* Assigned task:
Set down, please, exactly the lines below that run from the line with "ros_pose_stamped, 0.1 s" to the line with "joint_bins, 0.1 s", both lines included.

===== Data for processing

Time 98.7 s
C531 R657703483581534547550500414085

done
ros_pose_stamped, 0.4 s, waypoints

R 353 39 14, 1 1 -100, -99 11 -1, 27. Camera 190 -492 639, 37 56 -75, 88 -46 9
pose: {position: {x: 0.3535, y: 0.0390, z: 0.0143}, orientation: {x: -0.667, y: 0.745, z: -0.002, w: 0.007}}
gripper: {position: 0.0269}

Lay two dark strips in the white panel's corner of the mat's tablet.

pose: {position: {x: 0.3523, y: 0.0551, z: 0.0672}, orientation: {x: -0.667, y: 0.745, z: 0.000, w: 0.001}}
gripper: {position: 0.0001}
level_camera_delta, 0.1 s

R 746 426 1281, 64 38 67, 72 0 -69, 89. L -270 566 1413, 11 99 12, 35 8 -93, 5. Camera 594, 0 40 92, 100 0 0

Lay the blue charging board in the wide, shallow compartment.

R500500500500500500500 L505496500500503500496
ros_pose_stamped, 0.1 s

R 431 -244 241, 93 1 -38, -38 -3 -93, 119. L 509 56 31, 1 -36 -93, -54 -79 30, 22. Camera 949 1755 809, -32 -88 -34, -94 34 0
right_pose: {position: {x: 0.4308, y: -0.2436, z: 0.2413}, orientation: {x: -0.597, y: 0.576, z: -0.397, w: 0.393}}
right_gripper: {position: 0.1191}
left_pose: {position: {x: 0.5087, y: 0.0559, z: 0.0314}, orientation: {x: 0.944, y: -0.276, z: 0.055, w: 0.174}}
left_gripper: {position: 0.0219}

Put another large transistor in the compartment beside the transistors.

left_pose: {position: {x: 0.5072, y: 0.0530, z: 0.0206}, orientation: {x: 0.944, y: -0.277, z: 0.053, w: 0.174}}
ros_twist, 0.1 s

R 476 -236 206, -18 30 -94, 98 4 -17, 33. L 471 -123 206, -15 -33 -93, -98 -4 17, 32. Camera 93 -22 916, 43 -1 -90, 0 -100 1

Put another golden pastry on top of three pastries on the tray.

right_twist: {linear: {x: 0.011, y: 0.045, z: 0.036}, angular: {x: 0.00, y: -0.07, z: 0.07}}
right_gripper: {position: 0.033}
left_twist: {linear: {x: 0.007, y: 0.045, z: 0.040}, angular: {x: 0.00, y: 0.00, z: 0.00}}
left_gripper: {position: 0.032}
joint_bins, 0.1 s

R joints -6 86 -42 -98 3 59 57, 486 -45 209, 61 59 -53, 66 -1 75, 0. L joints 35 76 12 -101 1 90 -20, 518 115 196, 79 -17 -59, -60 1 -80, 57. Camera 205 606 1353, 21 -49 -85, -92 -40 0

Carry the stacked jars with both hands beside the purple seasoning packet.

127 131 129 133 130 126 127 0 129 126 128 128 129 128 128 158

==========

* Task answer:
ros_pose_stamped, 0.1 s

R 431 -244 241, 93 1 -38, -38 -3 -93, 119. L 509 56 31, 1 -36 -93, -54 -79 30, 22. Camera 949 1755 809, -32 -88 -34, -94 34 0
right_pose: {position: {x: 0.4308, y: -0.2436, z: 0.2413}, orientation: {x: -0.597, y: 0.576, z: -0.397, w: 0.393}}
right_gripper: {position: 0.1191}
left_pose: {position: {x: 0.5087, y: 0.0559, z: 0.0314}, orientation: {x: 0.944, y: -0.276, z: 0.055, w: 0.174}}
left_gripper: {position: 0.0219}

Put another large transistor in the compartment beside the transistors.

left_pose: {position: {x: 0.5072, y: 0.0530, z: 0.0206}, orientation: {x: 0.944, y: -0.277, z: 0.053, w: 0.174}}
ros_twist, 0.1 s

R 476 -236 206, -18 30 -94, 98 4 -17, 33. L 471 -123 206, -15 -33 -93, -98 -4 17, 32. Camera 93 -22 916, 43 -1 -90, 0 -100 1

Put another golden pastry on top of three pastries on the tray.

right_twist: {linear: {x: 0.011, y: 0.045, z: 0.036}, angular: {x: 0.00, y: -0.07, z: 0.07}}
right_gripper: {position: 0.033}
left_twist: {linear: {x: 0.007, y: 0.045, z: 0.040}, angular: {x: 0.00, y: 0.00, z: 0.00}}
left_gripper: {position: 0.032}
joint_bins, 0.1 s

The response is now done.